Urea is the most widespread nitrogen fertilizer that generally used in agriculture. The demand for its usage was expected to grow because of its high content of nitrogen (45%). On the other hand, urea used as fertilizer throughout the world causing severe pollution due to huge lost to the environment. Nitrogen is lost mainly through ammonia evaporation and denitrification. Once ammonia emitted to the environment, especially atmosphere, it plays a central role on environmental issue such as eutrophication, acidification and greenhouse effect (Erisman et al., 2007). The need to create controlled-release urea places a new demand on the typical urea fertilizer. The controlled release technology such as coating is one way to increase the effectiveness of urea fertilizer. Many works had done to enhance the coating quality by using sulphur as coating agent (Choi and Meisen, 1997; Singh et al., 2013).
Recently, there was an attention in the usage of biodegradable material as coating agent (Suherman and Anggoro, 2011). Starch is well-known as biodegradable polymer that is cheap. Therefore, starch-based material was used in this study. In order to achieve a good coating performance, it is important to select parameters based on experience or by the use of previous studies. This study focusing on three parameters, e.g., inlet air temperature, rotation disc speed and spraying rate. The inlet air temperature was monitored using a thermocouple at the bottom of the tangential fluidized bed and the desired bed temperature was achieved through this. The influence of inlet air temperature was significant to the particle growth (Da Rosa and dos Santos Rocha, 2010), efficiency of coating (Paulo Filho et al., 2006), premature droplet evaporation and final moisture content (Palamanit et al., 2013), enhance polymer film generation and coating quality and spreading of droplets results in the uniform coating (Chen et al., 2009). Rotational speed affects minimum fluidization velocity (Nakamura and Watano, 2007), total pressure drop (Huang et al., 2010; Shi et al., 2000), moisture content, drying rate (Lim et al., 2009) and shearing movement among particles that eliminate break agglomerate (Huang et al., 2010). Spraying rate affects particle agglomeration and layering (Ronsse et al., 2012; Srivastava and Mishra, 2010), moisture content (Fries et al., 2011; Palamanit et al., 2013), economics of coating process (Fries et al., 2011) and film characteristics (Lan et al., 2011).
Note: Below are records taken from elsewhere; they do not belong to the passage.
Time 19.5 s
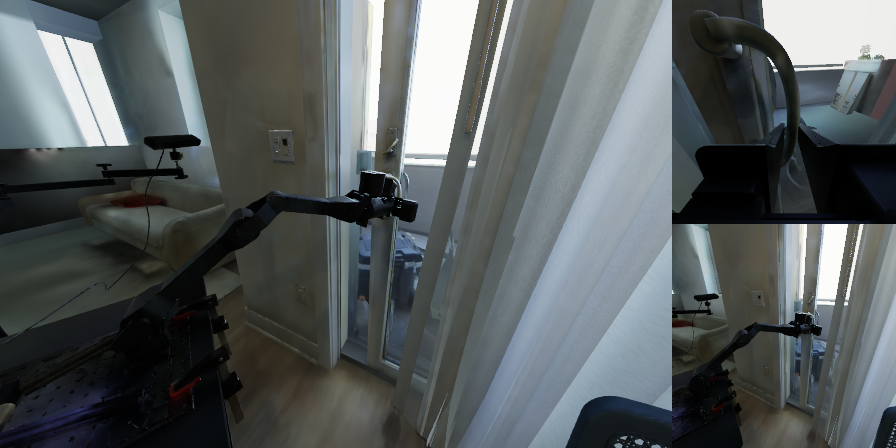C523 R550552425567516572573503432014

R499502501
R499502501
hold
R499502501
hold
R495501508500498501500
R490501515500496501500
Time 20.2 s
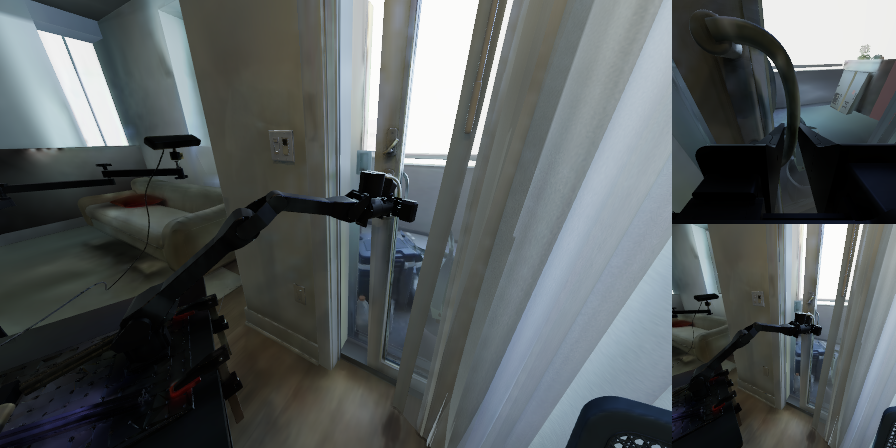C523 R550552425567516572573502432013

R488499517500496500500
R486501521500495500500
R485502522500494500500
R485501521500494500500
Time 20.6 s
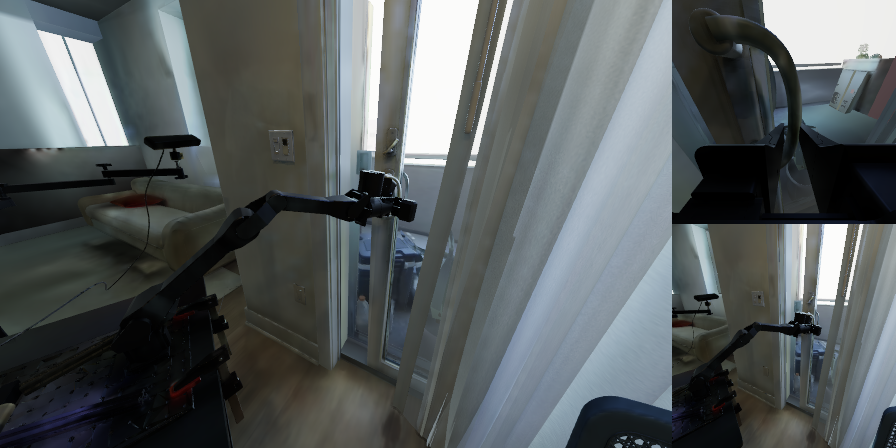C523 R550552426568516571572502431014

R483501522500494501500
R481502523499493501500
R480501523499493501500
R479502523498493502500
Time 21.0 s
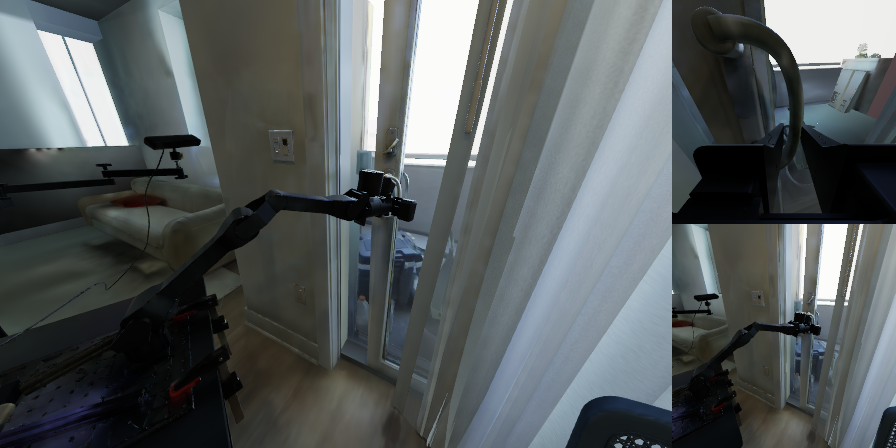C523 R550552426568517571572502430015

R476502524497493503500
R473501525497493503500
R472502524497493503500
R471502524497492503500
Since the mid-1960s, the Taguchis method had effectively applied to companies that allowed them to successfully become world economic competitors (Ross, 1995). A key subject in the Taguchi method is the determination of the combination factors and levels which will provides the experiment with the desired information. Thus, orthogonal arrays are introduced; which is process improvement decisions by using the minimum amount of test data. Orthogonally means that factors can be evaluated independently of each other; the effect of one factor does not interfere with the estimation of the influence of another factor (Ross, 1995). In this study, the Taguchi method for design of experiment was used for the optimization of the coating uniformity using modified bio-polymer in a fluidized bed. The previous studies that had been mentioned had demonstrated that inlet air temperature, disc rotation speed and spraying rate were the key process parameters for the coating uniformity characteristics. Due to that, these three parameters, e.g., inlet air temperature, disc rotation speed and spraying rate had been selected, with three different levels (1-3). Then, the results from analysis of variance were computerized to derive the optimal level combinations. Finally, the confirmation experiment was conducted to verify the analytical results.
MATERIALS AND METHODS
Material: Granular ureas were obtained from PETRONAS Chemicals Fertilizer Kedah, Malaysia. The ranges of diameter for granular ureas were 2.5-4 mm with an average tablet weight of 0.048 ± 2 g and an average tablet volume of 143.8 mm3. It composes more than 97% of urea. The 200 g (4 000 granular) granular ureas was used as the starting material for this study.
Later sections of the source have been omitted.